A skill captures how you work. Your format, your voice, and your integrity rules, applied the same way every time.
Paperclip + Codex

Search papers from inside the agent

Paperclip is a biomedical literature connector and CLI. Once installed, Codex can search papers, regulatory documents, and clinical trials, read the source text, and bring back citations instead of relying on memory.

1 · Install once

Local CLI + Codex skill

Run the Paperclip installer, sign in, then install the project skill and select Codex.

curl -fsSL https://paperclip.gxl.ai/install.sh | bash
paperclip install  # select Codex
.agents/skills/paperclip/SKILL.md
2 · Ask naturally

Use /paperclip in Codex

Start a fresh Codex session in the project, then mention the skill in the prompt. The agent loads the Paperclip docs and chooses the right commands.

You

using /paperclip, find papers about Alzheimer's and pTau217 in Black populations

searchread full textextract linescite
3 · Agent loop

From query to evidence

Codex can iterate over the corpus, inspect the papers it finds, and summarize only what is supported by sources.

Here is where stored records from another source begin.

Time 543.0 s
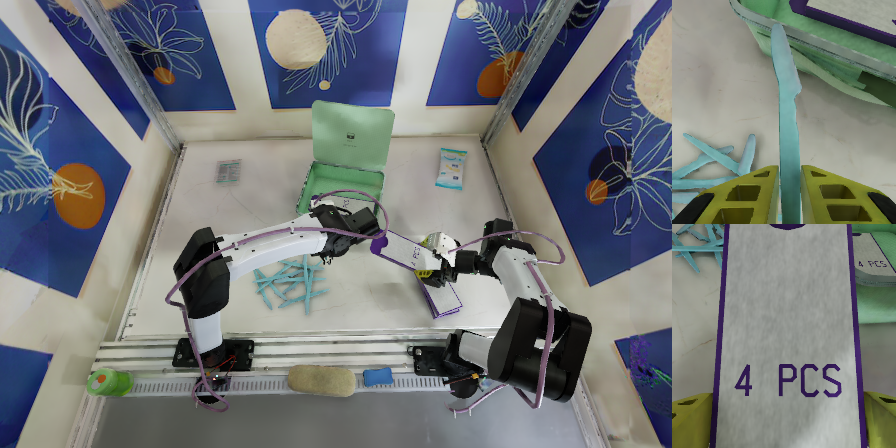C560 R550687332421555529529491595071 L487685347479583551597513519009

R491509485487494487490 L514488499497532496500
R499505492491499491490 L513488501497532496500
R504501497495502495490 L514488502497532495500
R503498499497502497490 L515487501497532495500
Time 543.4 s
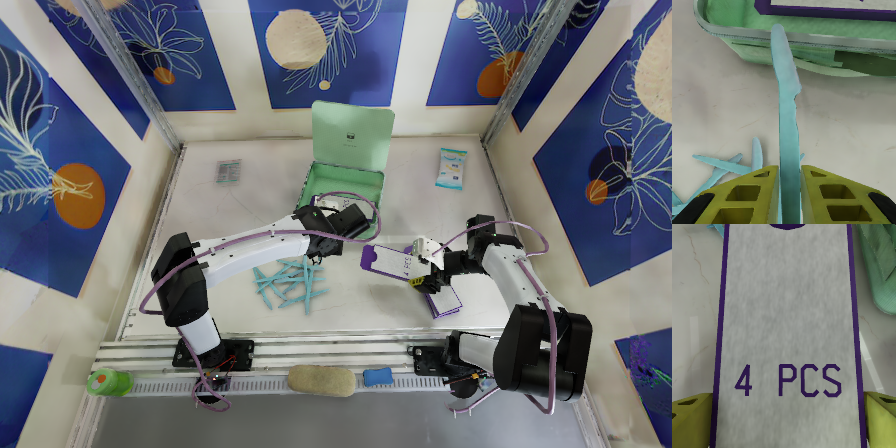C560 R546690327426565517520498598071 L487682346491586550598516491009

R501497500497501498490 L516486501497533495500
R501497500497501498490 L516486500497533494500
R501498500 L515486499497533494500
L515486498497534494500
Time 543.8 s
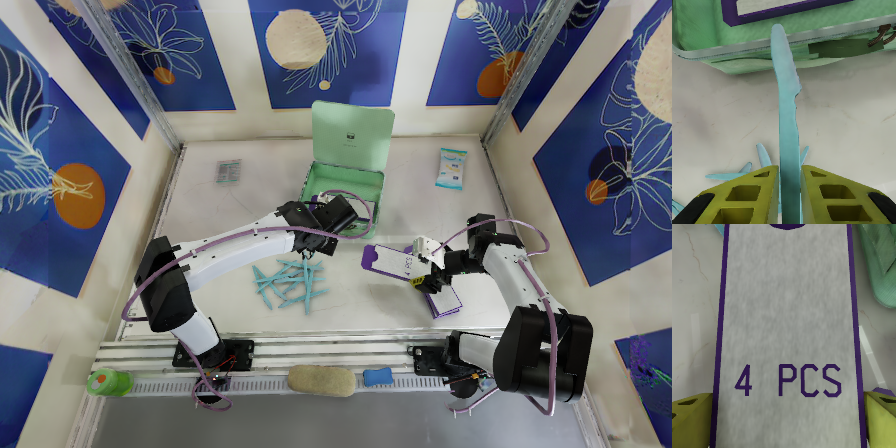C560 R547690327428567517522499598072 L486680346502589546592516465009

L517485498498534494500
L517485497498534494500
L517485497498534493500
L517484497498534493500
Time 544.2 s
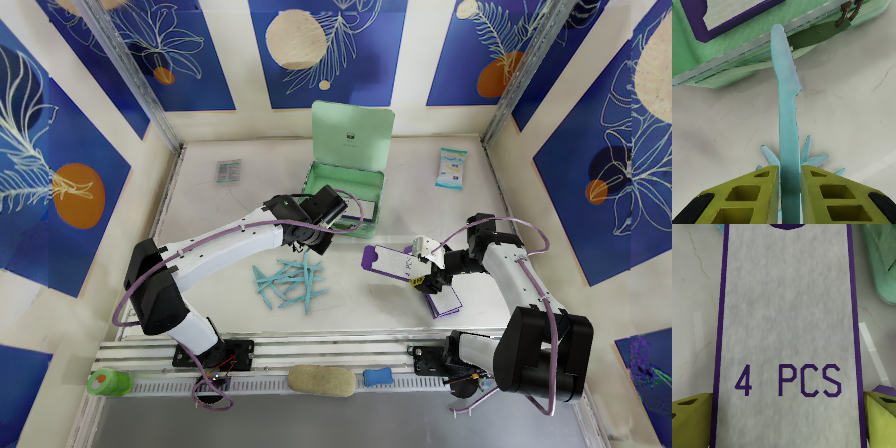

1Search PMC, preprints, FDA, or trials.
2Read abstracts, methods, results, and figures.
3Return a concise answer with line-level citations.
Same Codex workflow, larger library. Paperclip turns biomedical literature into a tool the agent can call, inspect, and cite.
MCP in practice

Your Jira, straight from Codex

Remember MCP servers, the connectors from earlier? Here is one, live. Point Codex at Atlassian Jira and it can read your board: ask for your open tickets in plain English and get them back with working links.

1 Add the connector
# ~/.codex/config.toml
[mcp_servers.atlassian]
command = "npx"
args = ["-y", "@aashari/mcp-server-atlassian-jira"]

[mcp_servers.atlassian.env]
ATLASSIAN_SITE_NAME  = "your-site"
ATLASSIAN_USER_EMAIL = "you@ucsf.edu"
ATLASSIAN_API_TOKEN  = "ATATT3x••••••••"  # from id.atlassian.com
Drop the block in, then restart Codex.
2 Add a skill for consistency
---
name: jira
description: Always link every ticket,
  show its status, confirm before writes.
---
One format, every time:
[KEY](…/browse/KEY) · summary · status
skills/jira/SKILL.md
3 Just ask, in plain English
Codex querying Jira through the Atlassian MCP server: one prompt returns 12 open tickets, each with a link
One prompt → 12 open tickets, each linking straight to Jira.
This is an MCP connector at work. No exports and no custom API code. The same pattern from earlier, now pointed at Jira. Swap in GitHub, Confluence, or a database the same way.
Wrapping up

Pick one task. Start this week.

The tools are already here and they are PHI-safe. The fastest way to learn is to point one at a piece of real work and watch what it does.

What to remember
  • Agentic AI works with you. It plans, acts, checks, and repeats, instead of just answering.
  • Use UCSF's PHI-safe tools. ChatGPT Enterprise and the Versa API keep data protected and out of training.
  • Treat every output as a draft. Polished does not mean correct. Verify against the source.
  • The harness beats the prompt. Tools, loops, and connectors are where the real gains come from.
  • Skills capture how you work. Encode your process once, reuse it the same way every time.
Start this week
  1. Request access to ChatGPT Enterprise and UCSF Versa.
  2. Pick one repetitive task you already do often.
  3. Ask the agent to plan first, then approve before it runs.
  4. Keep PHI on Enterprise or Versa only, never consumer ChatGPT.
  5. Check the result against the original data before you trust it.